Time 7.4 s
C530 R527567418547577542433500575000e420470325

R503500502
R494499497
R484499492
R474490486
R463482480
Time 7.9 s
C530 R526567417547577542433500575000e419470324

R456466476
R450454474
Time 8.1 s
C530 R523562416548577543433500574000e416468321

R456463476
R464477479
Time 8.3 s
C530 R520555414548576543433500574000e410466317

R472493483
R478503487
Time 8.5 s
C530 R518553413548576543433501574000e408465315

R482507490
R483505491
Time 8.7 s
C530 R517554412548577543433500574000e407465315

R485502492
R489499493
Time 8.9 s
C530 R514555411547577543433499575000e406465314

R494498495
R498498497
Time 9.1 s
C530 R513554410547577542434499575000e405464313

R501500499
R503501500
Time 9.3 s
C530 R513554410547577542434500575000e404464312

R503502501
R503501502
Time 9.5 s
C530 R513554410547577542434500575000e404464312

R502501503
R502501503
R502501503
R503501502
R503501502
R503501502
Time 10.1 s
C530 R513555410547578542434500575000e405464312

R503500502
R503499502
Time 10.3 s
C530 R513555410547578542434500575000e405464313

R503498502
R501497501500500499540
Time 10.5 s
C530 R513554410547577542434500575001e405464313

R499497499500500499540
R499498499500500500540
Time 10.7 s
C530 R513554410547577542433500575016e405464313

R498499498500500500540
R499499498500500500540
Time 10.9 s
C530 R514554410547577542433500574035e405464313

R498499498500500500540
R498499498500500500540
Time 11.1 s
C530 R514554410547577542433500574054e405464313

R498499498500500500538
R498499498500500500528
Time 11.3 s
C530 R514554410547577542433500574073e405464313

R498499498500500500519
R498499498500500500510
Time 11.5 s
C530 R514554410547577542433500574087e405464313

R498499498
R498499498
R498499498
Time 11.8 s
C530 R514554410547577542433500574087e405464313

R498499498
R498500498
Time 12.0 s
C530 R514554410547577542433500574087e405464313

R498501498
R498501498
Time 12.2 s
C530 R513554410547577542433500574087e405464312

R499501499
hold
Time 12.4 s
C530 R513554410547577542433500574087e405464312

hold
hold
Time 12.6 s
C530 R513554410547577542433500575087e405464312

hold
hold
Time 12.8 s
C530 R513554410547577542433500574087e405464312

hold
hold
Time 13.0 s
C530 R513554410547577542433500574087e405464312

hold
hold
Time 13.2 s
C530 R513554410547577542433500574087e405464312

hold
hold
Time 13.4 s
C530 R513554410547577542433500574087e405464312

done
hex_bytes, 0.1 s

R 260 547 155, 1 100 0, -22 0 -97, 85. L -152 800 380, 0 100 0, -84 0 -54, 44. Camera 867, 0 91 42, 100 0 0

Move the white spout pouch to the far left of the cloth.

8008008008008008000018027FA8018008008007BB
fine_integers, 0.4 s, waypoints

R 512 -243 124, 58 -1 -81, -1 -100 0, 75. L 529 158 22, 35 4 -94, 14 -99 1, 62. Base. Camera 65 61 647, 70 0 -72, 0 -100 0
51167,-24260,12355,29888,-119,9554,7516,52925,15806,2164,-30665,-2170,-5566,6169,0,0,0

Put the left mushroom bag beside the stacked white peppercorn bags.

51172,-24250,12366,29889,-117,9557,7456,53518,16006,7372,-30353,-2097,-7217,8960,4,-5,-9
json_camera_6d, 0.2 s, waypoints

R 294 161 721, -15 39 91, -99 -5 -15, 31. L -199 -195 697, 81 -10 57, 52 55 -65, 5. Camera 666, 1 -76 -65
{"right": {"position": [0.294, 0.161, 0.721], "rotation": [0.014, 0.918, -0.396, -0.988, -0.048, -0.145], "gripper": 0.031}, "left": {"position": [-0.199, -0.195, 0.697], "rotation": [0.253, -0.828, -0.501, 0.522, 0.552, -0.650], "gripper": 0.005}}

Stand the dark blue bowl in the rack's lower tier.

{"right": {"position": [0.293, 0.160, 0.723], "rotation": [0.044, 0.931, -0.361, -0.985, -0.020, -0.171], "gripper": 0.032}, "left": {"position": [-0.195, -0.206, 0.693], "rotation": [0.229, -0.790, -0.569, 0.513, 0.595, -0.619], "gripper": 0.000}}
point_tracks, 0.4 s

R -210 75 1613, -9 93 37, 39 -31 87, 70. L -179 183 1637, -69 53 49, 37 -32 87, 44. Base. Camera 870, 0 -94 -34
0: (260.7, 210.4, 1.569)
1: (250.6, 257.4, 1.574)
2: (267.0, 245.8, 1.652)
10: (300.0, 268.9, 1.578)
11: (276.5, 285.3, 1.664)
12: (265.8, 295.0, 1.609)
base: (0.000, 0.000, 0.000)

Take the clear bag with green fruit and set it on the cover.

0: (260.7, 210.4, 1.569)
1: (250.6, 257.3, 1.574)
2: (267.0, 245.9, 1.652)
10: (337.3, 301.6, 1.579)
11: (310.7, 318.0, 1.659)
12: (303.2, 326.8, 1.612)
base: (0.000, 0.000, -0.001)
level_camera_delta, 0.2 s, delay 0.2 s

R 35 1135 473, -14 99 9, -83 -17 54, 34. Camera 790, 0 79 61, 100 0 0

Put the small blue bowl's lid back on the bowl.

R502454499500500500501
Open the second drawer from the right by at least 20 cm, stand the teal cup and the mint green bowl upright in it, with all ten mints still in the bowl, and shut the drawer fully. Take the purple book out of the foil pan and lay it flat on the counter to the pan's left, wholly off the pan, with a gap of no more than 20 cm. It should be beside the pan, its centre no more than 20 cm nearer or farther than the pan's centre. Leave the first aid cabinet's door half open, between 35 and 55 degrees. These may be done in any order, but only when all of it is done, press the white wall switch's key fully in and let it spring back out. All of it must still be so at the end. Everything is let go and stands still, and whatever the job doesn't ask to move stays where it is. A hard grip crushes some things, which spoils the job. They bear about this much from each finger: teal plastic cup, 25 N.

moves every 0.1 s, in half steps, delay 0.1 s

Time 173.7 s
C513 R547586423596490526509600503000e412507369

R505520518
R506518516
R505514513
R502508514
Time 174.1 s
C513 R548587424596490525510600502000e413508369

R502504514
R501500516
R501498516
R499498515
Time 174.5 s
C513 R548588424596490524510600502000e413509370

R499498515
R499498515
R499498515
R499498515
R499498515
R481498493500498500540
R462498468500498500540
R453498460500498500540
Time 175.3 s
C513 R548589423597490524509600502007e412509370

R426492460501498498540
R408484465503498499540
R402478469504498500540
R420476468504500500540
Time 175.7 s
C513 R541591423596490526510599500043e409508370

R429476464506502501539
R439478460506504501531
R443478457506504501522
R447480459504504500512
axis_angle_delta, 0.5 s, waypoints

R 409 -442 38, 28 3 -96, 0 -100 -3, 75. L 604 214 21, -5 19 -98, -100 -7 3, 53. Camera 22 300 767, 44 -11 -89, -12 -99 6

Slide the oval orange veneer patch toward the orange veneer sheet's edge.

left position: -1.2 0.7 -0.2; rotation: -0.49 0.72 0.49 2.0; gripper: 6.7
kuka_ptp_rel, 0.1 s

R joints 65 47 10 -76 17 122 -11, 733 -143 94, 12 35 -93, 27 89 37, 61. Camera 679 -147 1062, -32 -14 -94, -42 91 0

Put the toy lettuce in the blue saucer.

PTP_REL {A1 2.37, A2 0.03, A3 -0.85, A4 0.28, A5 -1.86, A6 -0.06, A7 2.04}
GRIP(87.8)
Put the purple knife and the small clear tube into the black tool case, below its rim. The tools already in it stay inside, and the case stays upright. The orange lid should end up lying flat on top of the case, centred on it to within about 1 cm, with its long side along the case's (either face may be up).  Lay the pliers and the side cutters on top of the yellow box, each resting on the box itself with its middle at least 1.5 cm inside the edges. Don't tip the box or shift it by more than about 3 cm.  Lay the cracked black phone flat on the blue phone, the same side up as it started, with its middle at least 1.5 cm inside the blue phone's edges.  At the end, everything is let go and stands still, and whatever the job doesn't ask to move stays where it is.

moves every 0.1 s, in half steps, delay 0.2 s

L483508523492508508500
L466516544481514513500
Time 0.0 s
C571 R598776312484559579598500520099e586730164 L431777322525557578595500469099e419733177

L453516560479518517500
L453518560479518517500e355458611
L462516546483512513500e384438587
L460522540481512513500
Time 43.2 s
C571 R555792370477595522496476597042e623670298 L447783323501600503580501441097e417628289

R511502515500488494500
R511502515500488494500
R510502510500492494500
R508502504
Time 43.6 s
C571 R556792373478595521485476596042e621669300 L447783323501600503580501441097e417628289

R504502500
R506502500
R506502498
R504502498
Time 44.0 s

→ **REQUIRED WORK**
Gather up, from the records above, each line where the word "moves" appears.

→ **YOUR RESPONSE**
moves every 0.1 s, in half steps, delay 0.1 s
moves every 0.1 s, in half steps, delay 0.2 s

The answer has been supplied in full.